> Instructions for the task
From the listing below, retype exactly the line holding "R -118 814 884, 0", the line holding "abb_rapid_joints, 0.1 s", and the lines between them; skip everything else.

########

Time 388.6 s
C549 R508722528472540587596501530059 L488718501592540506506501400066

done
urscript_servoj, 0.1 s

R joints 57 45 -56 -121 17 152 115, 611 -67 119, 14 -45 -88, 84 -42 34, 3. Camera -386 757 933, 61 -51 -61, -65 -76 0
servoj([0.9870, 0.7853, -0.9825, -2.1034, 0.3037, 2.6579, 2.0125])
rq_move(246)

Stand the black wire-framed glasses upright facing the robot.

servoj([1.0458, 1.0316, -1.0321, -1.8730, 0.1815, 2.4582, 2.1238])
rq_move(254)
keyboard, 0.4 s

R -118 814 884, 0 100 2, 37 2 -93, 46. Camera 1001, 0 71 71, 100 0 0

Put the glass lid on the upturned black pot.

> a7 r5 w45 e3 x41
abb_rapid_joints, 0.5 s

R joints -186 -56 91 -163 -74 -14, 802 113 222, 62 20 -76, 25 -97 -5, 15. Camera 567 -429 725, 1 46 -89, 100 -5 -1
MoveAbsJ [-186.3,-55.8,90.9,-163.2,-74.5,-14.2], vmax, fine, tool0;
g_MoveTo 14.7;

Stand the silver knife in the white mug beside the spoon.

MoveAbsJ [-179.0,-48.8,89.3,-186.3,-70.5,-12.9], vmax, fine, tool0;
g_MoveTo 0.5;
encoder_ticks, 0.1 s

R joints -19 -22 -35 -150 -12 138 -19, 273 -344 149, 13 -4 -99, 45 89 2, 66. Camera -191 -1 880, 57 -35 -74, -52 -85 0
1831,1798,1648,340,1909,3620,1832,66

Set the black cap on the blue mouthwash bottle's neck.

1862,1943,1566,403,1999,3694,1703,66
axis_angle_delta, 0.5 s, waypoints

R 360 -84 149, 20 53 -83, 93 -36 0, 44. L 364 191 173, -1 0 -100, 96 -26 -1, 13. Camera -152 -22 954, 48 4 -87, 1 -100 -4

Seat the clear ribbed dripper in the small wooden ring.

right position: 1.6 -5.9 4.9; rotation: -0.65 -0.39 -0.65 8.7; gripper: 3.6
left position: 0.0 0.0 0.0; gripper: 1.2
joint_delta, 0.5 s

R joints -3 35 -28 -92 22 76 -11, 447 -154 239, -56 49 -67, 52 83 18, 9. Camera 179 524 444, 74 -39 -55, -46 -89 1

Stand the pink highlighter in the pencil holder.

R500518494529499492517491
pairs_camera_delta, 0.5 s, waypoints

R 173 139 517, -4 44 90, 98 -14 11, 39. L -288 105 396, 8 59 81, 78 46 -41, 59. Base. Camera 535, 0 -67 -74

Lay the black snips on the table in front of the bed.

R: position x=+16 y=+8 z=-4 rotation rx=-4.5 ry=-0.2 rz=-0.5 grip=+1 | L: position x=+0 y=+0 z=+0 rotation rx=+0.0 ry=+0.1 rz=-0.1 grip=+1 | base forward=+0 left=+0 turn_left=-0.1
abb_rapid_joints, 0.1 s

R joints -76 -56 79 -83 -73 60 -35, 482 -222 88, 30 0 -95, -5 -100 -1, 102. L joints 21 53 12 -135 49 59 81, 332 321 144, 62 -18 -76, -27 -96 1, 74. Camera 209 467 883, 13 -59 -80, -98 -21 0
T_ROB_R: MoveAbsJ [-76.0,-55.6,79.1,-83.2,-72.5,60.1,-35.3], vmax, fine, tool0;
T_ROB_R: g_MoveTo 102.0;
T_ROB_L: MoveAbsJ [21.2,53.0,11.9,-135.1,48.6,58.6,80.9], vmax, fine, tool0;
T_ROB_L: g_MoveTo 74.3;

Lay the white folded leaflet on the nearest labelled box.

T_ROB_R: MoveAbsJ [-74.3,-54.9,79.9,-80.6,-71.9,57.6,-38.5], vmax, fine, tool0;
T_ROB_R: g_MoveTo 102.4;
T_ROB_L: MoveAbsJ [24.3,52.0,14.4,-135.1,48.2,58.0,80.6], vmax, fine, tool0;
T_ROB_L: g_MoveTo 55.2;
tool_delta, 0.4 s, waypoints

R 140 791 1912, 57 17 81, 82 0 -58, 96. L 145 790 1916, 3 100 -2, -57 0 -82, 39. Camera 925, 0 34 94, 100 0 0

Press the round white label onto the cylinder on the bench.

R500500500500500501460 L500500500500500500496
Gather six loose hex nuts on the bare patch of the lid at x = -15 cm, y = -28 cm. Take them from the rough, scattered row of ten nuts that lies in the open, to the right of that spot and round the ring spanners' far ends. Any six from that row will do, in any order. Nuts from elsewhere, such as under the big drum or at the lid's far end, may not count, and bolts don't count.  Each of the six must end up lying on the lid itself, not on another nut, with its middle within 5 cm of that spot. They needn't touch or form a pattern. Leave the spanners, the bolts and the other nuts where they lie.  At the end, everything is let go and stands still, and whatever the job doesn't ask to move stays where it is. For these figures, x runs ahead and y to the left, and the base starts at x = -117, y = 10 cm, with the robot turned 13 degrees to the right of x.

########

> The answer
R -118 814 884, 0 100 2, 37 2 -93, 46. Camera 1001, 0 71 71, 100 0 0

Put the glass lid on the upturned black pot.

> a7 r5 w45 e3 x41
abb_rapid_joints, 0.5 s

R joints -186 -56 91 -163 -74 -14, 802 113 222, 62 20 -76, 25 -97 -5, 15. Camera 567 -429 725, 1 46 -89, 100 -5 -1
MoveAbsJ [-186.3,-55.8,90.9,-163.2,-74.5,-14.2], vmax, fine, tool0;
g_MoveTo 14.7;

Stand the silver knife in the white mug beside the spoon.

MoveAbsJ [-179.0,-48.8,89.3,-186.3,-70.5,-12.9], vmax, fine, tool0;
g_MoveTo 0.5;
encoder_ticks, 0.1 s

R joints -19 -22 -35 -150 -12 138 -19, 273 -344 149, 13 -4 -99, 45 89 2, 66. Camera -191 -1 880, 57 -35 -74, -52 -85 0
1831,1798,1648,340,1909,3620,1832,66

Set the black cap on the blue mouthwash bottle's neck.

1862,1943,1566,403,1999,3694,1703,66
axis_angle_delta, 0.5 s, waypoints

R 360 -84 149, 20 53 -83, 93 -36 0, 44. L 364 191 173, -1 0 -100, 96 -26 -1, 13. Camera -152 -22 954, 48 4 -87, 1 -100 -4

Seat the clear ribbed dripper in the small wooden ring.

right position: 1.6 -5.9 4.9; rotation: -0.65 -0.39 -0.65 8.7; gripper: 3.6
left position: 0.0 0.0 0.0; gripper: 1.2
joint_delta, 0.5 s

R joints -3 35 -28 -92 22 76 -11, 447 -154 239, -56 49 -67, 52 83 18, 9. Camera 179 524 444, 74 -39 -55, -46 -89 1

Stand the pink highlighter in the pencil holder.

R500518494529499492517491
pairs_camera_delta, 0.5 s, waypoints

R 173 139 517, -4 44 90, 98 -14 11, 39. L -288 105 396, 8 59 81, 78 46 -41, 59. Base. Camera 535, 0 -67 -74

Lay the black snips on the table in front of the bed.

R: position x=+16 y=+8 z=-4 rotation rx=-4.5 ry=-0.2 rz=-0.5 grip=+1 | L: position x=+0 y=+0 z=+0 rotation rx=+0.0 ry=+0.1 rz=-0.1 grip=+1 | base forward=+0 left=+0 turn_left=-0.1
abb_rapid_joints, 0.1 s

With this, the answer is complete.